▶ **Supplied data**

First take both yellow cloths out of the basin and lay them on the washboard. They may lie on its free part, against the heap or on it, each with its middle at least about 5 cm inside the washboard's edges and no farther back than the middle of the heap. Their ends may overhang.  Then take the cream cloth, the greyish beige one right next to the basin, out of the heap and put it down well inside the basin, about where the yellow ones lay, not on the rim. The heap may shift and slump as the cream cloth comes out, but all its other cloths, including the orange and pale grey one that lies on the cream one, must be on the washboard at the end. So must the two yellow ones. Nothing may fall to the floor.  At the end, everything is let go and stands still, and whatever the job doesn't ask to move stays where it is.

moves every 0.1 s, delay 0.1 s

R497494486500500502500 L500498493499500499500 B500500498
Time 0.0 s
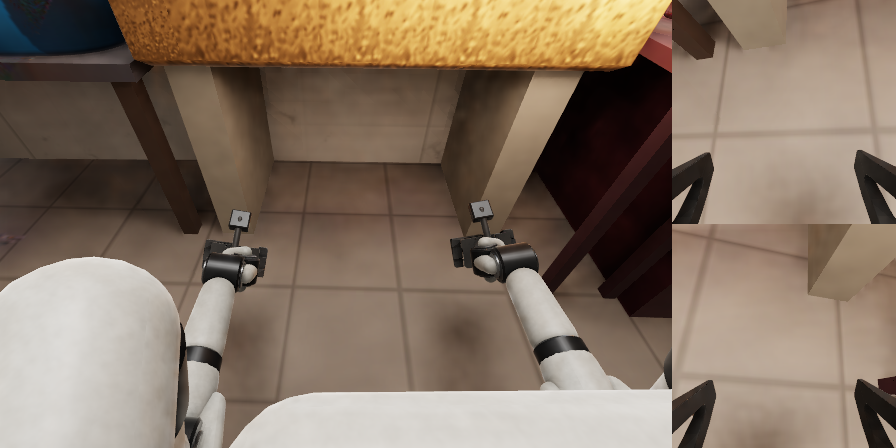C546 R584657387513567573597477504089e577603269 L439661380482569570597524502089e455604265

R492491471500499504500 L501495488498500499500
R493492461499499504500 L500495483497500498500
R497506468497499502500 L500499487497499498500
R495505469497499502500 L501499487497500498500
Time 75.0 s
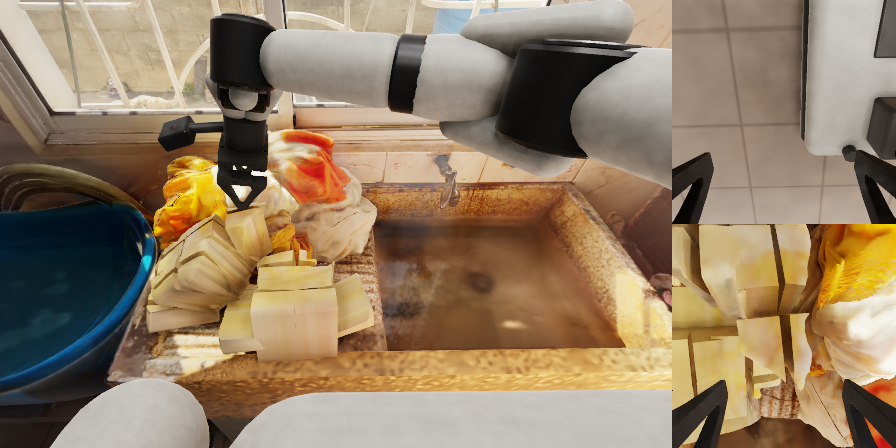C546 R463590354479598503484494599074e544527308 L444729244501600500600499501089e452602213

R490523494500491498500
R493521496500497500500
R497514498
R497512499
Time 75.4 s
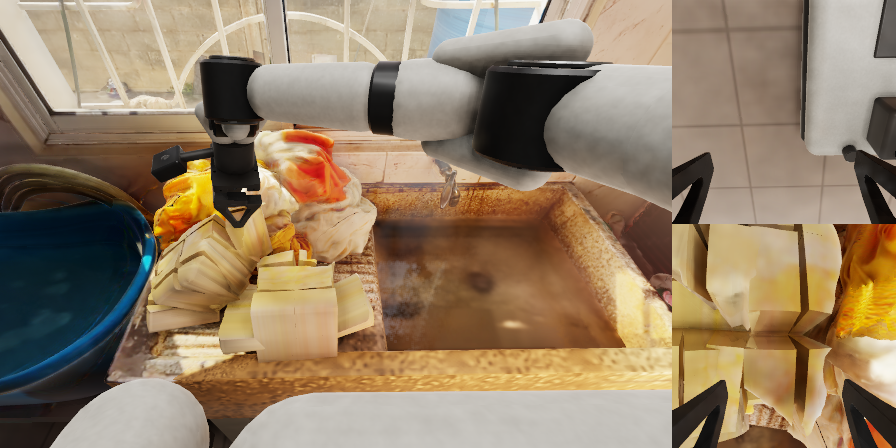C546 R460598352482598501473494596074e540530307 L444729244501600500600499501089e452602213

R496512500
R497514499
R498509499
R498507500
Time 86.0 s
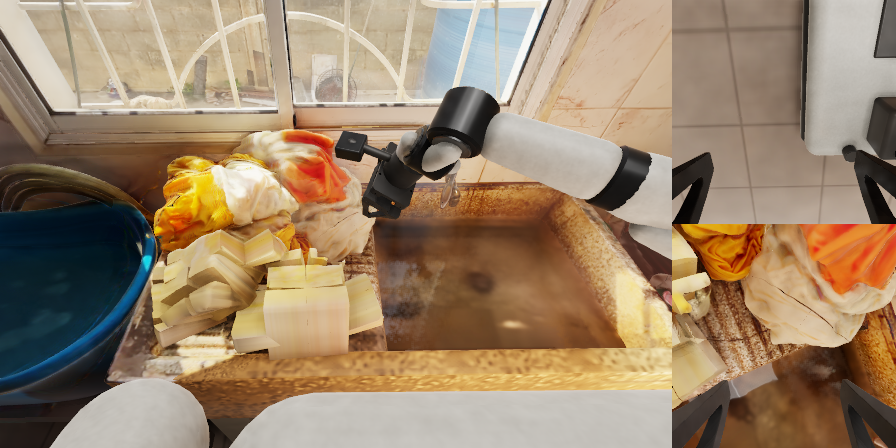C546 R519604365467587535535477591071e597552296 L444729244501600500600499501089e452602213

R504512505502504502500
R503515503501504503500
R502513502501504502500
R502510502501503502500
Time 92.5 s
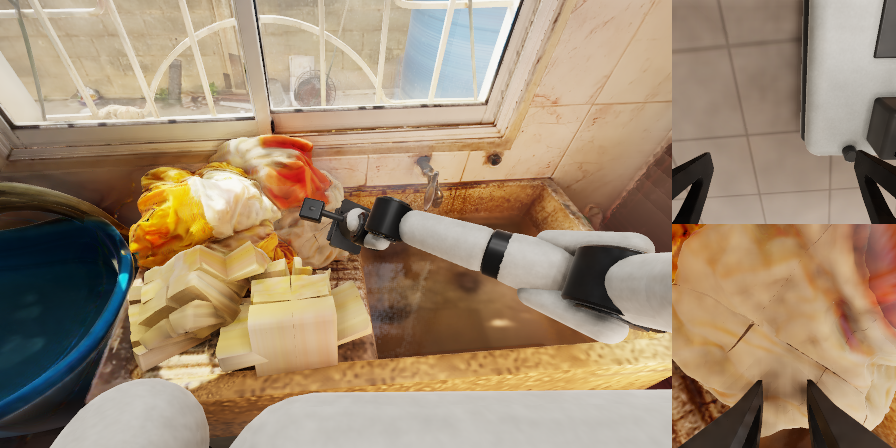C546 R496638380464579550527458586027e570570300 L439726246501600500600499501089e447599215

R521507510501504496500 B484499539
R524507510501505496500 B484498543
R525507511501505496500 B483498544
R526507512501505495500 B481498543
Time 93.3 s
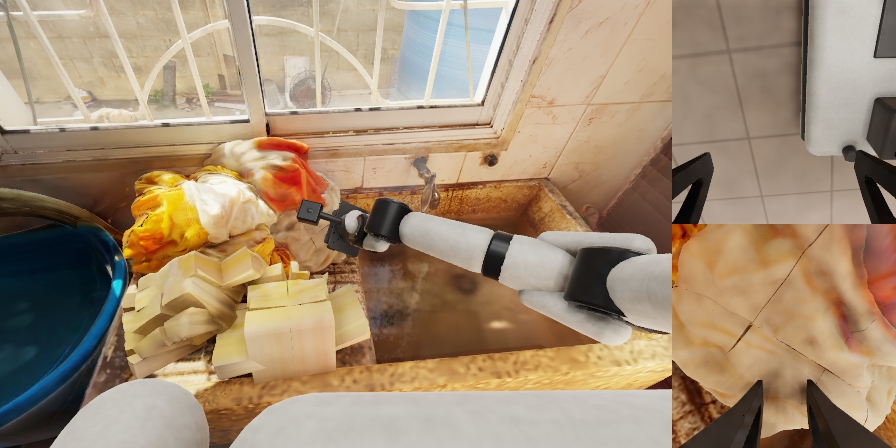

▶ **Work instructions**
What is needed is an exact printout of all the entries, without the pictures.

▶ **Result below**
First take both yellow cloths out of the basin and lay them on the washboard. They may lie on its free part, against the heap or on it, each with its middle at least about 5 cm inside the washboard's edges and no farther back than the middle of the heap. Their ends may overhang.  Then take the cream cloth, the greyish beige one right next to the basin, out of the heap and put it down well inside the basin, about where the yellow ones lay, not on the rim. The heap may shift and slump as the cream cloth comes out, but all its other cloths, including the orange and pale grey one that lies on the cream one, must be on the washboard at the end. So must the two yellow ones. Nothing may fall to the floor.  At the end, everything is let go and stands still, and whatever the job doesn't ask to move stays where it is.

moves every 0.1 s, delay 0.1 s

R497494486500500502500 L500498493499500499500 B500500498
Time 0.0 s
C546 R584657387513567573597477504089e577603269 L439661380482569570597524502089e455604265

R492491471500499504500 L501495488498500499500
R493492461499499504500 L500495483497500498500
R497506468497499502500 L500499487497499498500
R495505469497499502500 L501499487497500498500
Time 75.0 s
C546 R463590354479598503484494599074e544527308 L444729244501600500600499501089e452602213

R490523494500491498500
R493521496500497500500
R497514498
R497512499
Time 75.4 s
C546 R460598352482598501473494596074e540530307 L444729244501600500600499501089e452602213

R496512500
R497514499
R498509499
R498507500
Time 86.0 s
C546 R519604365467587535535477591071e597552296 L444729244501600500600499501089e452602213

R504512505502504502500
R503515503501504503500
R502513502501504502500
R502510502501503502500
Time 92.5 s
C546 R496638380464579550527458586027e570570300 L439726246501600500600499501089e447599215

R521507510501504496500 B484499539
R524507510501505496500 B484498543
R525507511501505496500 B483498544
R526507512501505495500 B481498543
Time 93.3 s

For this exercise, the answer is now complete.